Claim CE440:
Cosmologists cannot explain where space, time, energy, and the laws of
physics came from.
Source:
Brown, Walt, 1995. In the Beginning: Compelling evidence for creation
and the Flood. Phoenix, AZ: Center for Scientific Creation, p. 20.
Response:
- Some questions are harder to answer than others. But although we do
not have a full understanding of the origin of the universe, we are not
completely in the dark. We know, for example, that space comes from
the expansion of the universe. The total energy of the
universe may be zero.
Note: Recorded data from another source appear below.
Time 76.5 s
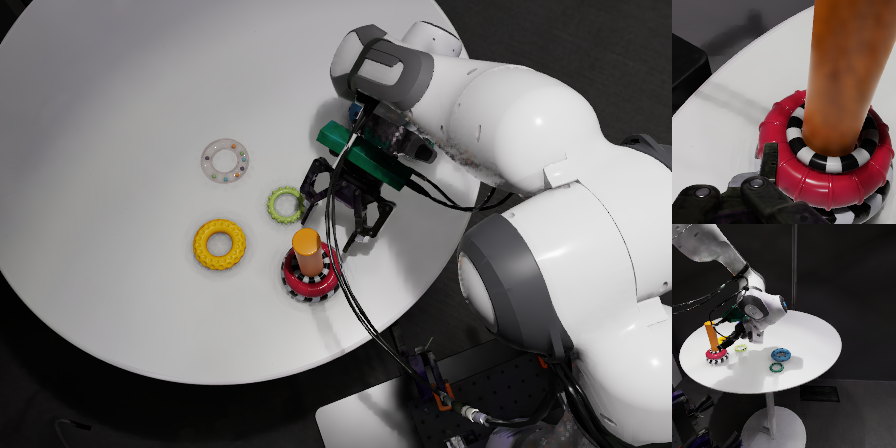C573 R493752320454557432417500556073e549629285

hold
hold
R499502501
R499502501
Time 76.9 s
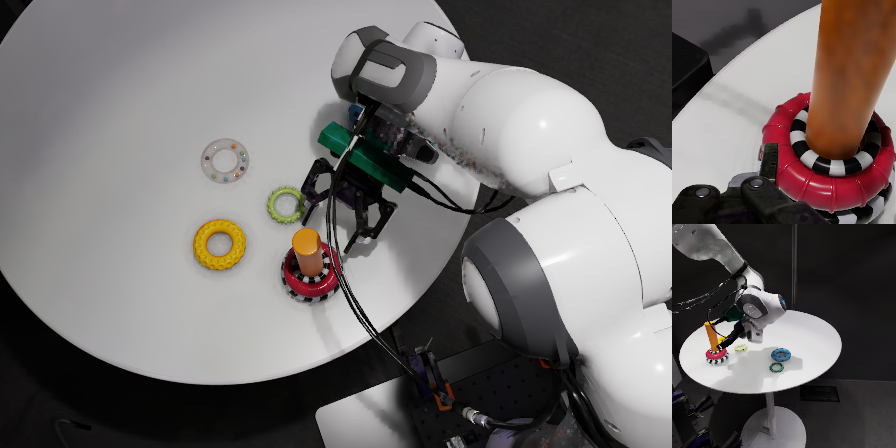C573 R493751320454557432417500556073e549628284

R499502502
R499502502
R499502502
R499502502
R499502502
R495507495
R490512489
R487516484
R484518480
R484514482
Cosmologists have hypotheses for the other
questions that are consistent with observations (Hawking 2001). For
example, it is possible that there is more than one dimension of time,
the other dimension being unbounded, so there is no overall origin of
time. Another possibility is that the universe is in an eternal cycle
without beginning or end. Each big bang might end in a big crunch to
start a new cycle (Steinhardt and Turok 2002) or at long intervals,
our universe collides with a mirror universe, creating the universe
anew (Seife 2002).
One should keep in mind that our experiences in everyday life are poor
preparation for the extreme and bizarre conditions one encounters in
cosmology. The stuff cosmologists deal with is very hard to
understand. To reject it because of that, though, would be to retreat
into the argument from incredulity.
- Creationists cannot explain origins at all. Saying "God did it" is not
an explanation, because it is not tied to any objective evidence. It
does not rule out any possibility or even any impossibility. It does
not address questions of "how" and "why," and it raises questions
such as "which God?" and "how did God originate?" In the explaining
game, cosmologists are far out in front.
References:
- Hawking, Stephen, 2001. The Universe in a Nutshell. New York:
Bantam.
- Seife, Charles, 2002. Eternal-universe idea comes full circle.
Science 296: 639.
- Steinhardt, P. J. and N. Turok, 2002. A cyclic model of the universe.
Science 296: 1436-1439.
Further Reading:
Hawking, Stephen, 1988. A Brief History of Time. Toronto: Bantam.
Hawking, Stephen, 2001. The Universe in a Nutshell. New York:
Bantam.
Musser, George, 2002. Been there, done that. Scientific American
286(3) (Mar.):
25-26,
http://www.sciam.com/article.cfm?articleID=000D59C8-5512-1CC6-B4A8809EC588EEDF
Veneziano, Gabriele, 2004. The myth of the beginning of time.
Scientific American 290(5) (May): 54-65.